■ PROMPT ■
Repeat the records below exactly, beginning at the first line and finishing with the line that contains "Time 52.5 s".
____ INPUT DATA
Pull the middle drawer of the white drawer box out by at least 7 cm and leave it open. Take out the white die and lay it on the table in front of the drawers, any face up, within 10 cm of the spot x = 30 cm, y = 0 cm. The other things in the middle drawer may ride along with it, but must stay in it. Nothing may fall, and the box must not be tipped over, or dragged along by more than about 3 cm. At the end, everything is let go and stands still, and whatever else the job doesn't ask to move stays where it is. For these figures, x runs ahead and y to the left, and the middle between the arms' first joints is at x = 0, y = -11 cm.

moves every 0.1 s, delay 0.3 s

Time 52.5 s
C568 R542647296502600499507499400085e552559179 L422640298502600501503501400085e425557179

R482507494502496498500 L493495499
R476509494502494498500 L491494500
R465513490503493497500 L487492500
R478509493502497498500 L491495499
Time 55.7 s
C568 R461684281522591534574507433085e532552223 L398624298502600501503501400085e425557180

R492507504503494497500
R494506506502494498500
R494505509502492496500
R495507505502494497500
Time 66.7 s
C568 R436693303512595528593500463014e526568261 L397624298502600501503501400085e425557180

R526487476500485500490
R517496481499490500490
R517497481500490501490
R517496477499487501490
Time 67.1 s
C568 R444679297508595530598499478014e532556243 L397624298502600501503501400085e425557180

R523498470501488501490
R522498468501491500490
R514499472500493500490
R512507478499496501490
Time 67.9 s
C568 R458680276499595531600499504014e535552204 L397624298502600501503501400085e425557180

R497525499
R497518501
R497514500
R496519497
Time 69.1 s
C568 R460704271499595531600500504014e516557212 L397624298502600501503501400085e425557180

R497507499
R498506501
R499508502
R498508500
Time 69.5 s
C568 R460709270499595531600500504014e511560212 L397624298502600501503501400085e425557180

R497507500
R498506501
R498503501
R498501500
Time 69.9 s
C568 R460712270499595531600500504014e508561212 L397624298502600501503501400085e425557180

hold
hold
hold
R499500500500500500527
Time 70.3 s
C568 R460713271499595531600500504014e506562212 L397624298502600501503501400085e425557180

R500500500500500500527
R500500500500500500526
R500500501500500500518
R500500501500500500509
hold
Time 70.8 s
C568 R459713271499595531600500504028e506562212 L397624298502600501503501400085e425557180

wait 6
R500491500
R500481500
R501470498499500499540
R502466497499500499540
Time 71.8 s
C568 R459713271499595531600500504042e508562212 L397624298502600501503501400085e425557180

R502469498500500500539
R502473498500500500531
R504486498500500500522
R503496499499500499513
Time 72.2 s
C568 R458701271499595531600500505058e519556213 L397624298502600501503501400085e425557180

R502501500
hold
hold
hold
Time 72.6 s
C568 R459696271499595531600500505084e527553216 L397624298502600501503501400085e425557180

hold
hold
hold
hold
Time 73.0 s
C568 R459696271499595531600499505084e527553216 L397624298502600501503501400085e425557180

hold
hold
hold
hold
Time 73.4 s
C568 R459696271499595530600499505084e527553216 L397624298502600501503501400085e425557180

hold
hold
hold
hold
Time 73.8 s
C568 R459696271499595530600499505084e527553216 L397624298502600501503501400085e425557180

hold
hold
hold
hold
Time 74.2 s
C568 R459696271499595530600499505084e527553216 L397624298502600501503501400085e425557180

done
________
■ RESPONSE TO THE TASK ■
Pull the middle drawer of the white drawer box out by at least 7 cm and leave it open. Take out the white die and lay it on the table in front of the drawers, any face up, within 10 cm of the spot x = 30 cm, y = 0 cm. The other things in the middle drawer may ride along with it, but must stay in it. Nothing may fall, and the box must not be tipped over, or dragged along by more than about 3 cm. At the end, everything is let go and stands still, and whatever else the job doesn't ask to move stays where it is. For these figures, x runs ahead and y to the left, and the middle between the arms' first joints is at x = 0, y = -11 cm.

moves every 0.1 s, delay 0.3 s

Time 52.5 s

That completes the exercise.